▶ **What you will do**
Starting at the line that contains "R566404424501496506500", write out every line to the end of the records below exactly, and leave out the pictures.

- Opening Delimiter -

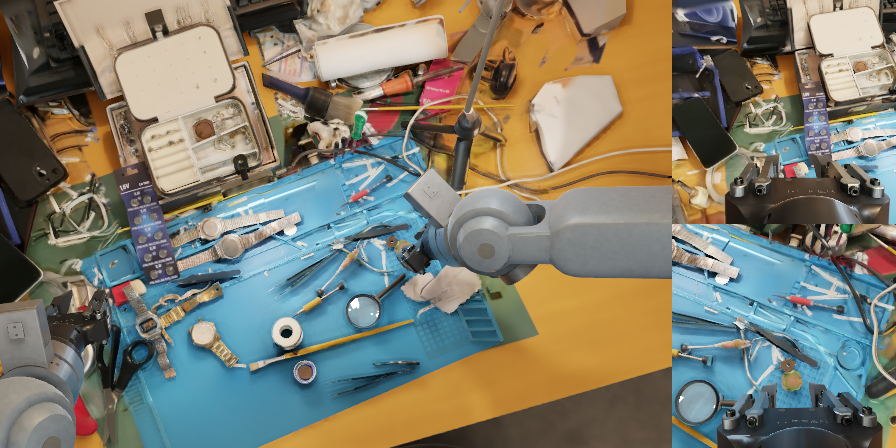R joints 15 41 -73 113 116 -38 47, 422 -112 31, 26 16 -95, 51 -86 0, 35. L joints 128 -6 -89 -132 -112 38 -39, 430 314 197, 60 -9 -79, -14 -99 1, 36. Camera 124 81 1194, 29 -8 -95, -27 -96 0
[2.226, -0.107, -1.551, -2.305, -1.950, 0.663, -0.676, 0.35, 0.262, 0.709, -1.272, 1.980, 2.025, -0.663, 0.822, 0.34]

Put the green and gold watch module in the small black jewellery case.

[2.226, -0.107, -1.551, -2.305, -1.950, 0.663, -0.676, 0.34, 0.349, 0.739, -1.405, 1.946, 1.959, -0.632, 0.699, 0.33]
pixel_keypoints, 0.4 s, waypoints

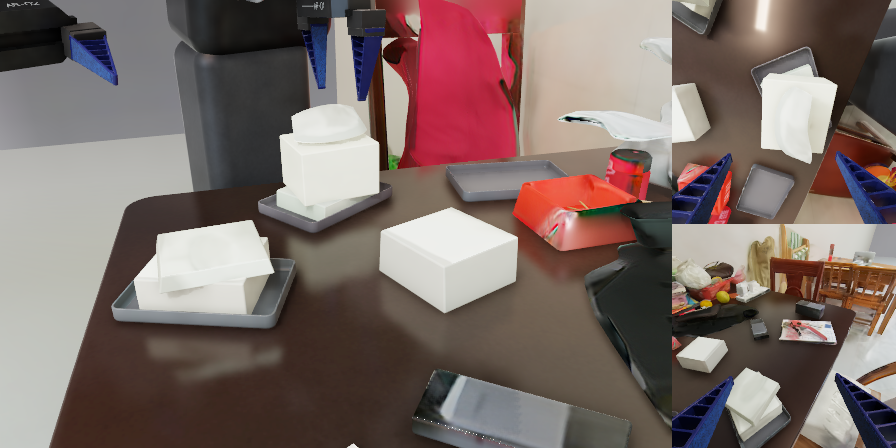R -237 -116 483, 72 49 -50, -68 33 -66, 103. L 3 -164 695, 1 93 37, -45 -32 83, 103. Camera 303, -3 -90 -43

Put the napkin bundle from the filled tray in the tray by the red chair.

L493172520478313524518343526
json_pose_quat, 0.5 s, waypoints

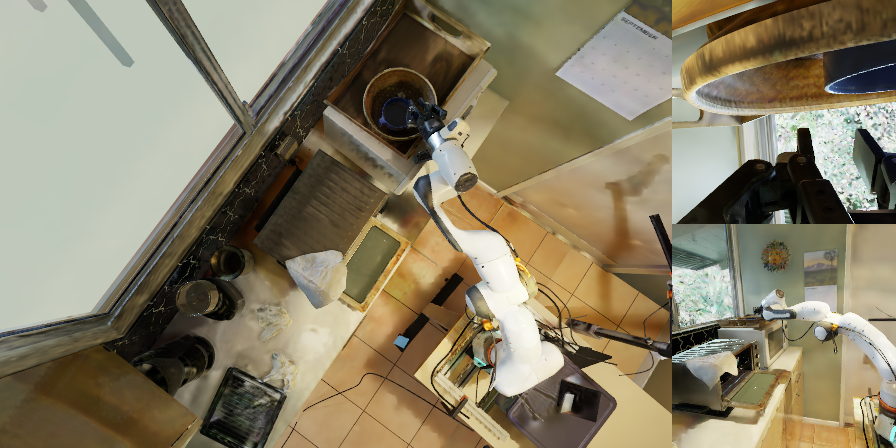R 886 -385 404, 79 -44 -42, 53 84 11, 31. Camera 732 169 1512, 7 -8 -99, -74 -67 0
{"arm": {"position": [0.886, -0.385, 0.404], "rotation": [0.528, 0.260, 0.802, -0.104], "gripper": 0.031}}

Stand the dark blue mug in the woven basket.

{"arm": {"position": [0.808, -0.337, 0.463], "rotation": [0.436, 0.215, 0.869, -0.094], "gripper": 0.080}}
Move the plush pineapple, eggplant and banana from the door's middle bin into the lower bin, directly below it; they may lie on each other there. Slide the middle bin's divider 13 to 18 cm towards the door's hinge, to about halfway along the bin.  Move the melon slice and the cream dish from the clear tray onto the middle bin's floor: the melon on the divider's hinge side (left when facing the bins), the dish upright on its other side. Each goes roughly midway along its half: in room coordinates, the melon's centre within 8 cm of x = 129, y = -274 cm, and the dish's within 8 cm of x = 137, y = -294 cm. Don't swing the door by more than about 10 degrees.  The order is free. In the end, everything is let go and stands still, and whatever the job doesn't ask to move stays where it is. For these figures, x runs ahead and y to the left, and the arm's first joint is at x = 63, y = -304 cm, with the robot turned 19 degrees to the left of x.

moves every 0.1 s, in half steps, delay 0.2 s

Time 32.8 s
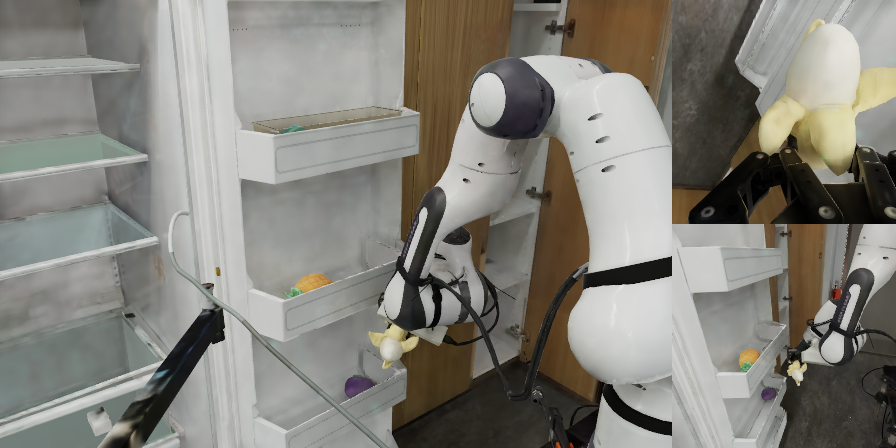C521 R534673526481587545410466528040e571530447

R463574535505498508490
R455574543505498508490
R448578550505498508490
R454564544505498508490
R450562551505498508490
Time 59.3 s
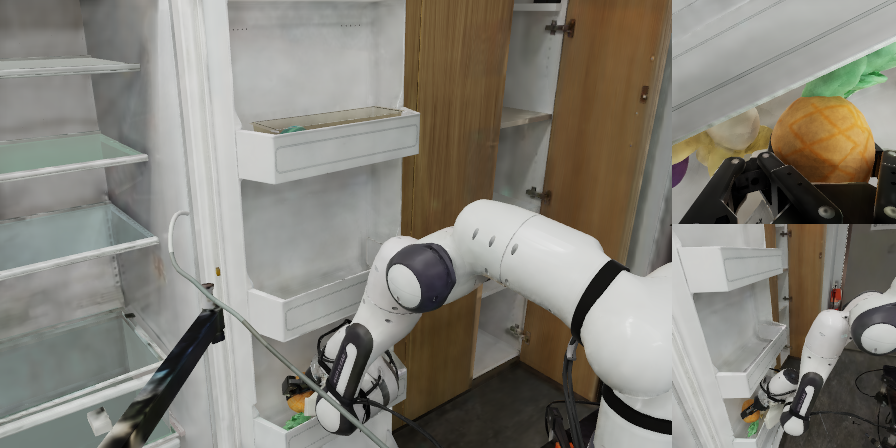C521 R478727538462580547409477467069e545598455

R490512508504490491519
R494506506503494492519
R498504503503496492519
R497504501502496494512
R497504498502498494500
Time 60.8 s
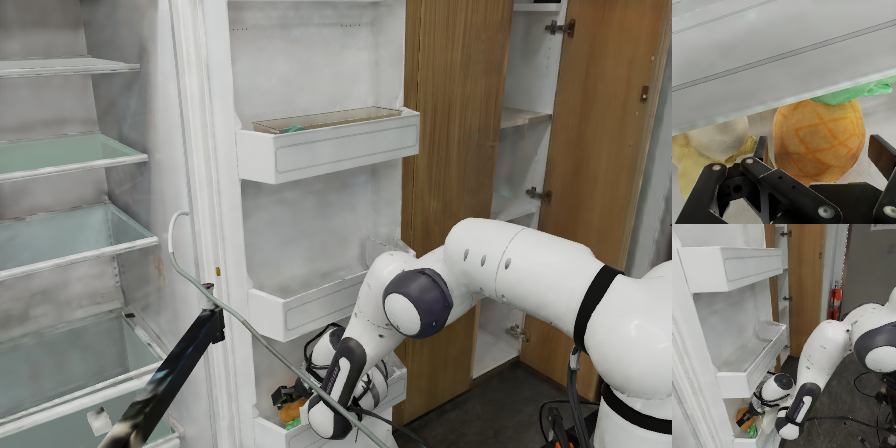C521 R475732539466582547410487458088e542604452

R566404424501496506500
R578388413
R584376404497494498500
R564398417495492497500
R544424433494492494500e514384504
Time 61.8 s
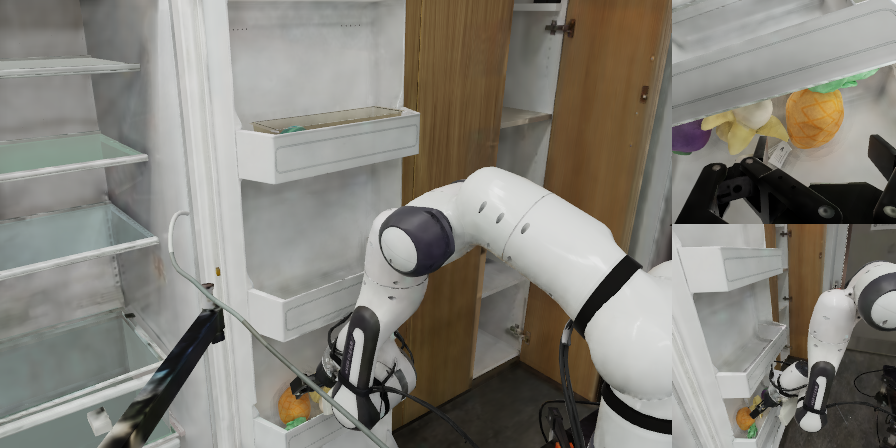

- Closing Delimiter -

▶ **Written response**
R566404424501496506500
R578388413
R584376404497494498500
R564398417495492497500
R544424433494492494500e514384504
Time 61.8 s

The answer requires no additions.